If you’ve ever followed a cult band that managed to stay relatively obscure, you will appreciate the dilemma that the American Music Club (AMC) faced with the release of Mercury, their 6th album. After establishing themselves as the darlings of the alt rock press with Everclear and a string of accomplished releases before it, AMC was poised to be the next big thing with a major label debut.
While they never stormed the pop charts or any chart for that matter beyond the then low buck alternative and college ones, AMC turned out one of their better if not darkest albums. Just when they had the opportunity to cash in on their indie street cred, they stayed true to their creative vision (at the cost of being on American Bandstand or even MTV!). There was even an elusive VHS tape release featuring interviews with the band and facts about the making of the album (now easily accessible on YouTube).
Mitchel Froom, who was at the time an up and coming artist/producer had worked with people like Peter Case and Elvis Costello brought a quirky eclectic flavor to the already off beat sensibility embodied in the band’s lead vocalist Mark Eitzel.
The result was a dark, gloomy and oftentimes funny collection of songs that in the end could be described as beautiful sadness.

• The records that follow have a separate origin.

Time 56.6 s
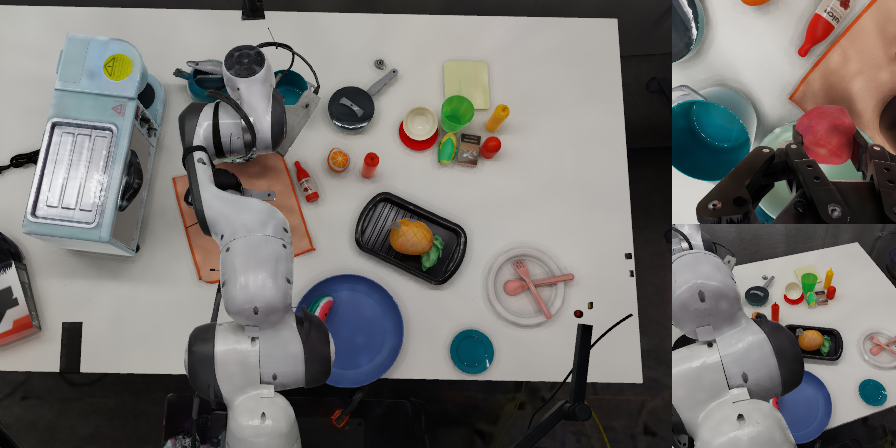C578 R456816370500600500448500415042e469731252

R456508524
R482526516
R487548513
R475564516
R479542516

That theme was a common one for AMC and Mercury pushes the concept forward with almost suicide inducing tracks like “Gratitude Walks” and the hauntingly confessional and personal favorite “I’ve Been a Mess”.

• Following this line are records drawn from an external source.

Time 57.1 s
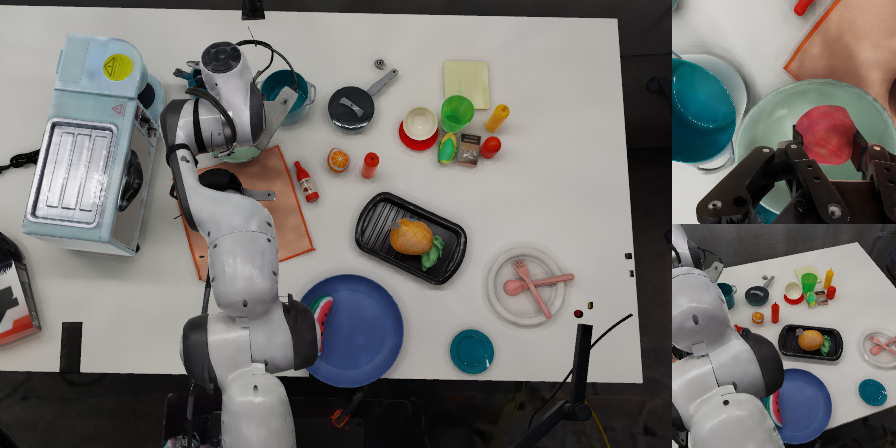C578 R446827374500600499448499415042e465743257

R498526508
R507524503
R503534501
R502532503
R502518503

Of course with AMC it’s not always about sadness. Sly humor was just as big a component with songs like ” Johnny Mathis’ Feet”. The song was one of the few tracks to have a proper music video. The element of camp and irony made that the most enduring song on Mercury. Even Johnny Mathis himself is said to have approved (unsubstantiated).
When Mercury was not being funny (as it is throughout oddly enough), it did have the veneer of being upbeat on occasion. Although one of the albums most upbeat radio friendly songs “Over and Done” moves along with bells as percussion, it still casts a element of gloom. Tempered gloom after all is a big part of AMC.
The arrangement of simple drum, keyboard and acoustic guitars that the band is known for is at it’s best here – placing emphasis as always on the lyrics. New electronic elements are introduced (rather abruptly) on tracks like “Hopes and Dreams” which happens to be about 2 and a half minutes of electronic tones and pulses.
The displaced sounds only heighten the eccentric reputation of Mercury (while arguably not adding much artistically). It would lead to more electronics in AMC’s work, but in a more subtle form of keyboard elements.